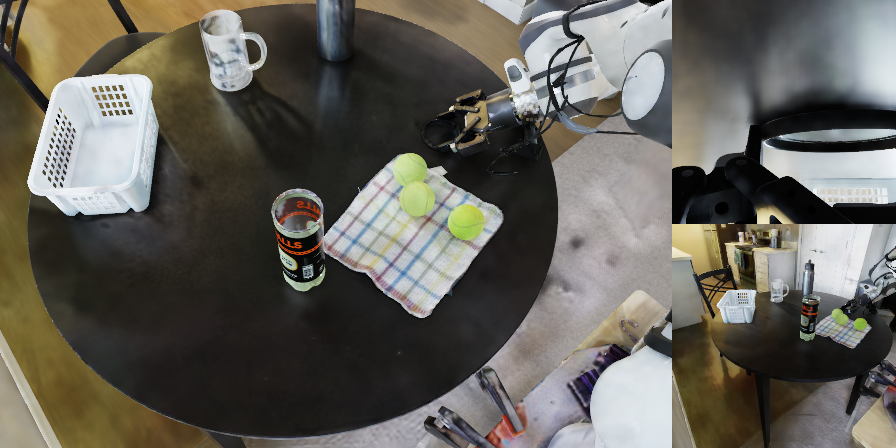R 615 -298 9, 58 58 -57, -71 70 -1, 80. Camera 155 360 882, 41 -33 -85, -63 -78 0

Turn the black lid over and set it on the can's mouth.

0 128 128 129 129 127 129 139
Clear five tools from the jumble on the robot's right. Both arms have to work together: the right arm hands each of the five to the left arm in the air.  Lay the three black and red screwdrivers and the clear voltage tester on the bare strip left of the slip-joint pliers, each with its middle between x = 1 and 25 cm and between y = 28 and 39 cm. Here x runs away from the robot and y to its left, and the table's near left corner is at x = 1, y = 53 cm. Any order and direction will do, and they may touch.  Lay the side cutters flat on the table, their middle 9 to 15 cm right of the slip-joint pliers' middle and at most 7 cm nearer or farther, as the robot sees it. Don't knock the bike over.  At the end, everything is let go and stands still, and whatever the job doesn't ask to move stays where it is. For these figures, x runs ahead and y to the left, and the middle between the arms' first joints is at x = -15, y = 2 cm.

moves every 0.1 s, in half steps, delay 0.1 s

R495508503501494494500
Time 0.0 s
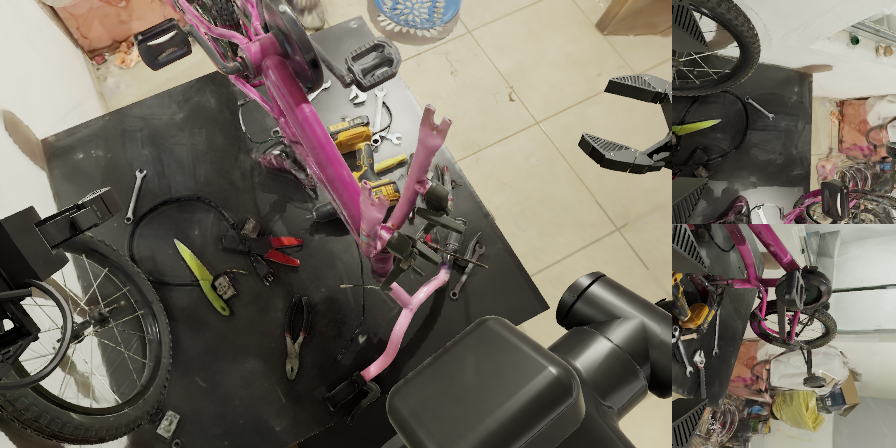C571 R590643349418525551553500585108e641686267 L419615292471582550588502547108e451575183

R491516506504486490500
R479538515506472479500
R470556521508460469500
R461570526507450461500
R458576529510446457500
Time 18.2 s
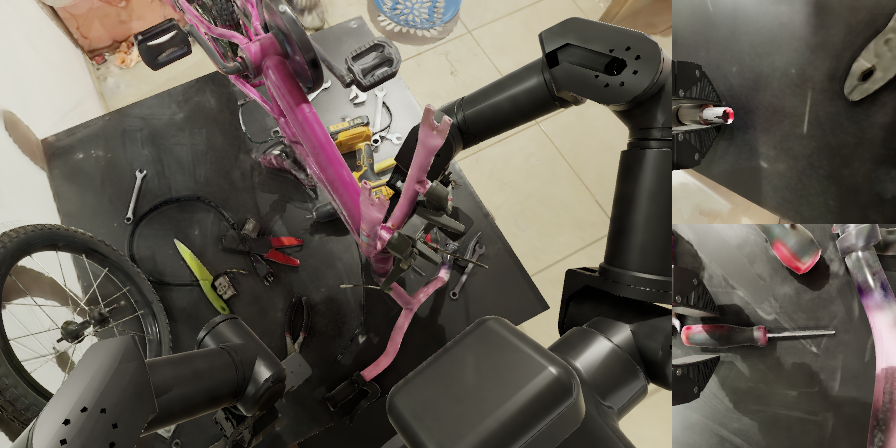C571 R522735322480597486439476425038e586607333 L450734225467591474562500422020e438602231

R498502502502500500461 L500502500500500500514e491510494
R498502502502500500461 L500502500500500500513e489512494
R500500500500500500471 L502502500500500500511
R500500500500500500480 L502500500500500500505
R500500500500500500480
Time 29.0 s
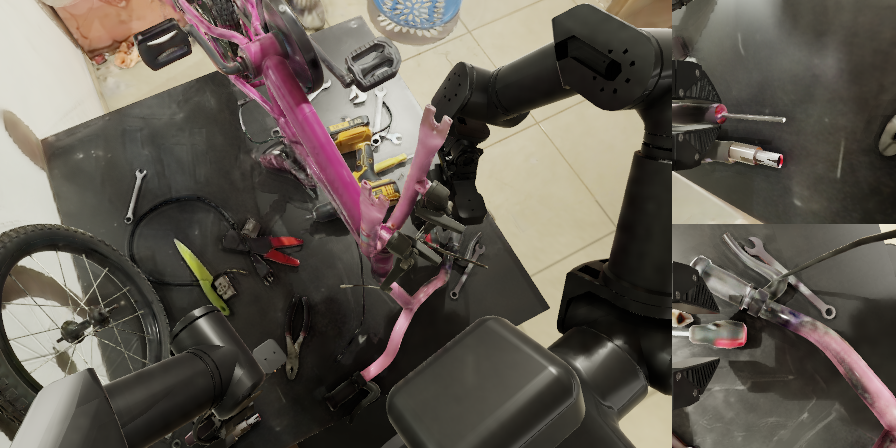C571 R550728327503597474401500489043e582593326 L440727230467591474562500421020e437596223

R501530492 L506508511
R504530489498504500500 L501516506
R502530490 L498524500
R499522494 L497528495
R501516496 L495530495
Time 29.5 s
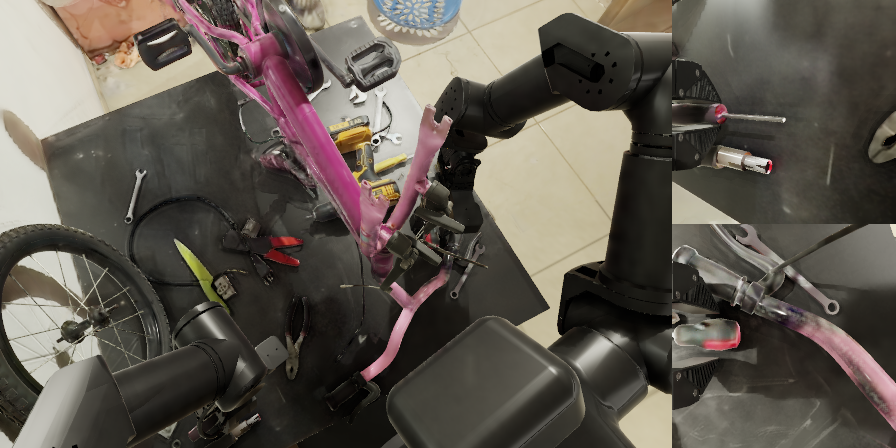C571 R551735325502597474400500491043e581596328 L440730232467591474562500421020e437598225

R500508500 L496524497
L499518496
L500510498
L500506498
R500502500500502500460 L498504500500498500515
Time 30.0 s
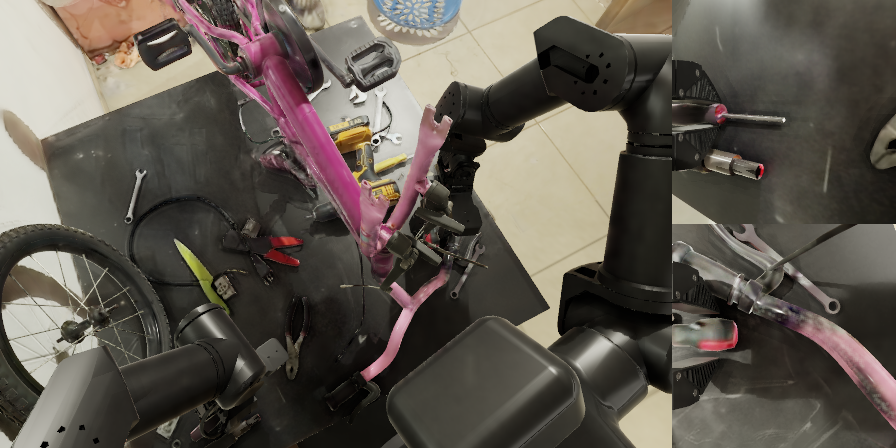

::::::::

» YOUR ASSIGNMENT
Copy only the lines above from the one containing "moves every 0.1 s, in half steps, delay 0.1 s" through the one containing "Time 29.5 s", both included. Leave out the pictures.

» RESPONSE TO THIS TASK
moves every 0.1 s, in half steps, delay 0.1 s

R495508503501494494500
Time 0.0 s
C571 R590643349418525551553500585108e641686267 L419615292471582550588502547108e451575183

R491516506504486490500
R479538515506472479500
R470556521508460469500
R461570526507450461500
R458576529510446457500
Time 18.2 s
C571 R522735322480597486439476425038e586607333 L450734225467591474562500422020e438602231

R498502502502500500461 L500502500500500500514e491510494
R498502502502500500461 L500502500500500500513e489512494
R500500500500500500471 L502502500500500500511
R500500500500500500480 L502500500500500500505
R500500500500500500480
Time 29.0 s
C571 R550728327503597474401500489043e582593326 L440727230467591474562500421020e437596223

R501530492 L506508511
R504530489498504500500 L501516506
R502530490 L498524500
R499522494 L497528495
R501516496 L495530495
Time 29.5 s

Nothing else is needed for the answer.